Abstract

We study a statistical-mechanical model of the binding of DNA-bending proteins to the double helix including applied tension and binding cooperativity effects. Intrinsic cooperativity of binding sharpens force-extension curves and causes enhancement of fluctuation of extension and protein occupation. This model also allows us to estimate the intrinsic cooperativity in experiments by measuring the peak value of the slope of extension versus chemical-potential curves. This analysis suggests the presence of force-dependent cooperativity even in the absence of explicit intrinsic (energetic) cooperativity.
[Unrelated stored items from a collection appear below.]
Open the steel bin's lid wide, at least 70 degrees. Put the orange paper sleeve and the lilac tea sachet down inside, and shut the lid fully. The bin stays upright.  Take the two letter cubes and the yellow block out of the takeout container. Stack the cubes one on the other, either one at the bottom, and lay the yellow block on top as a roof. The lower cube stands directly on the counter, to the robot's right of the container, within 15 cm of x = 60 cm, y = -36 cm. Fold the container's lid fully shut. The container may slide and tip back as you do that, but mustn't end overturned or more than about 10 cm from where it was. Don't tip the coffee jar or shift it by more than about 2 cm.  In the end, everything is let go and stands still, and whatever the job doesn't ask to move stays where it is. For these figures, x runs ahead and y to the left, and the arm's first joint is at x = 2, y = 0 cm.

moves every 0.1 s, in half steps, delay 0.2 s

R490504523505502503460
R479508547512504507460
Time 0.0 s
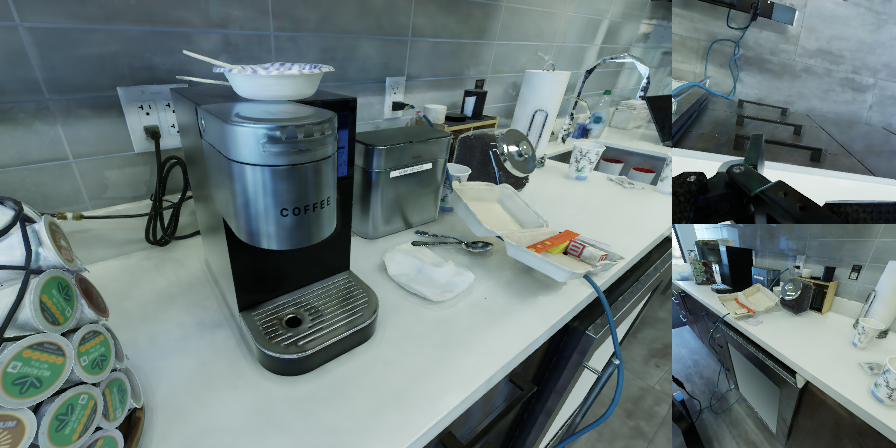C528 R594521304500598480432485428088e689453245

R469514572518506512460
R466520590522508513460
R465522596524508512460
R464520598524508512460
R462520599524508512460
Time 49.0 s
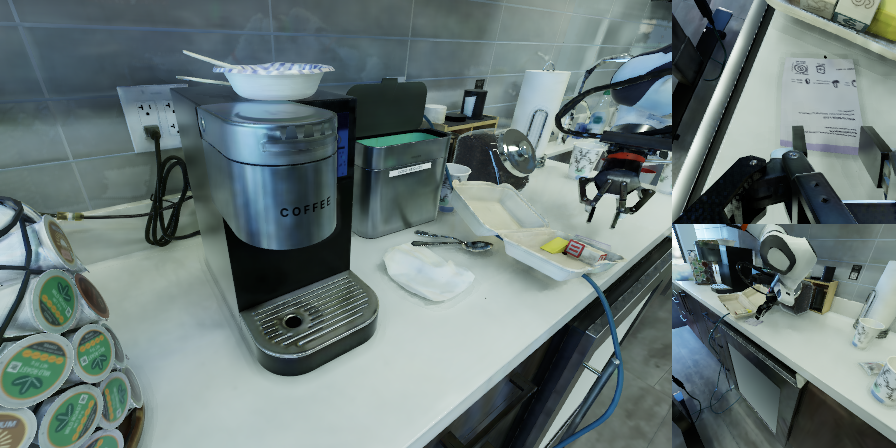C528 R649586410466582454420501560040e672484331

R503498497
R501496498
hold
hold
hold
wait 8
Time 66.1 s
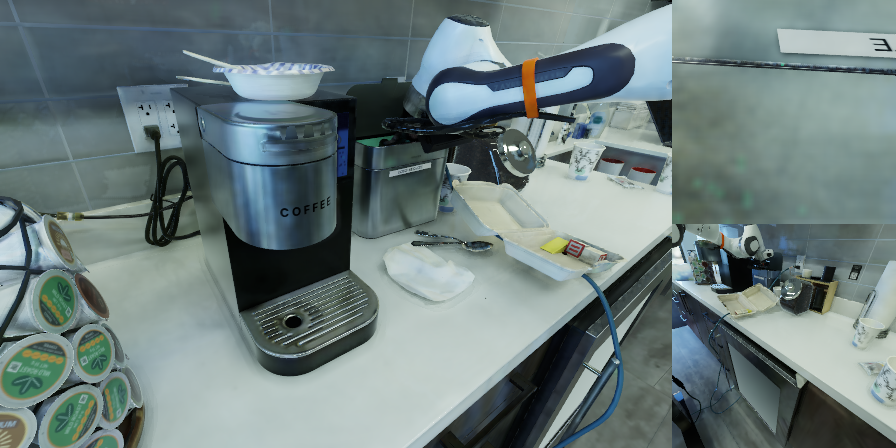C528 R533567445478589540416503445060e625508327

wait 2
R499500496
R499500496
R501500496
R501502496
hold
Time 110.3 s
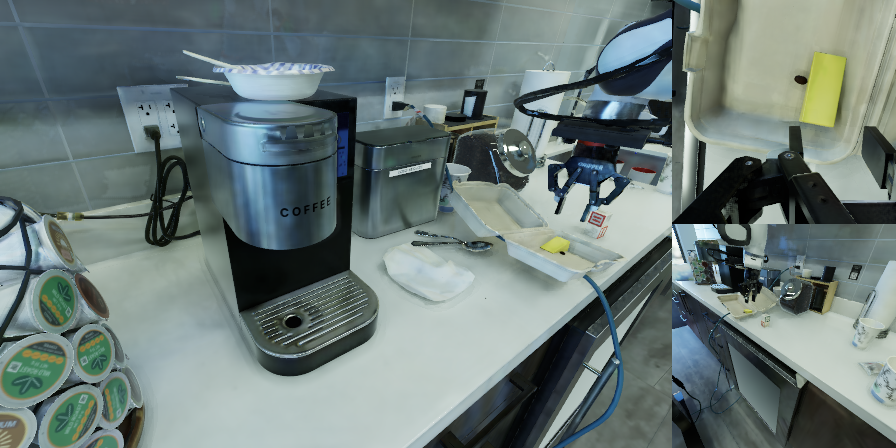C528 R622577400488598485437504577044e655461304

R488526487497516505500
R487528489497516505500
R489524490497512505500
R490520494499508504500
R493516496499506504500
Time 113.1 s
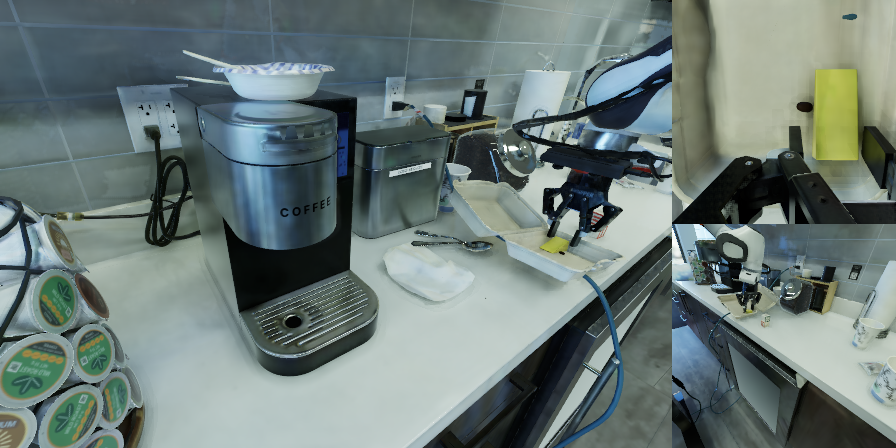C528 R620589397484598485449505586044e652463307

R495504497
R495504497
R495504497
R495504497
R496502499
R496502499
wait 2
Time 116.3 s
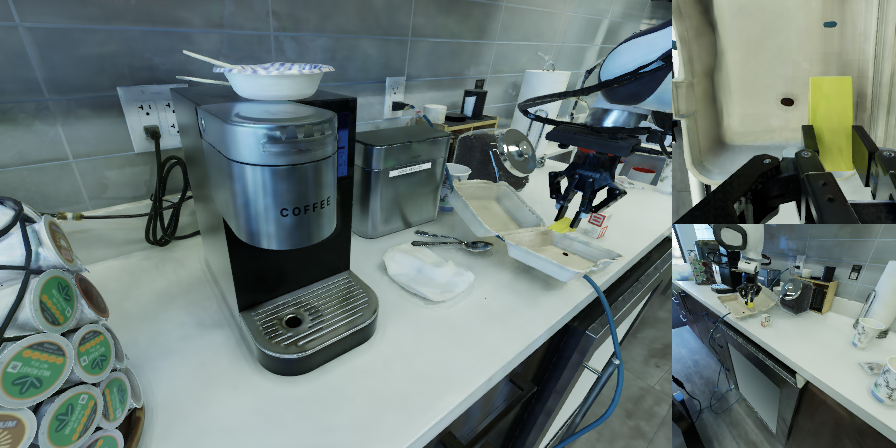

To further understand this effect, we analyze a model with a pair of bends at variable spacing to obtain a spacing-dependent free energy of interaction between the two proteins. We find that the interaction is always attractive and has an exponential decay as a function of bend spacing. For forces greater than k(B)T/A, where A is the persistence length, the interaction decay length is approximately [k(B)TA/(4f)](1/2) in accord with theoretical expectations. However, the force dependence of the strength of the interaction is more complex. For short interprotein separations, the interaction strength saturates at a level which varies roughly as f(1/2), while at longer separations the amplitude of the exponential decay increases faster than linearly with force. Our results can be applied to single molecule experiments to measure the cooperativity between DNA-bending proteins or between other molecules which deform the semiflexible polymer with which they bind. Force-mediated interaction of DNA-bending proteins suggests a mechanism whereby tension in DNA in vivo could alter the distribution of proteins bound along DNA, causing chromosome refolding, or changes in gene expression.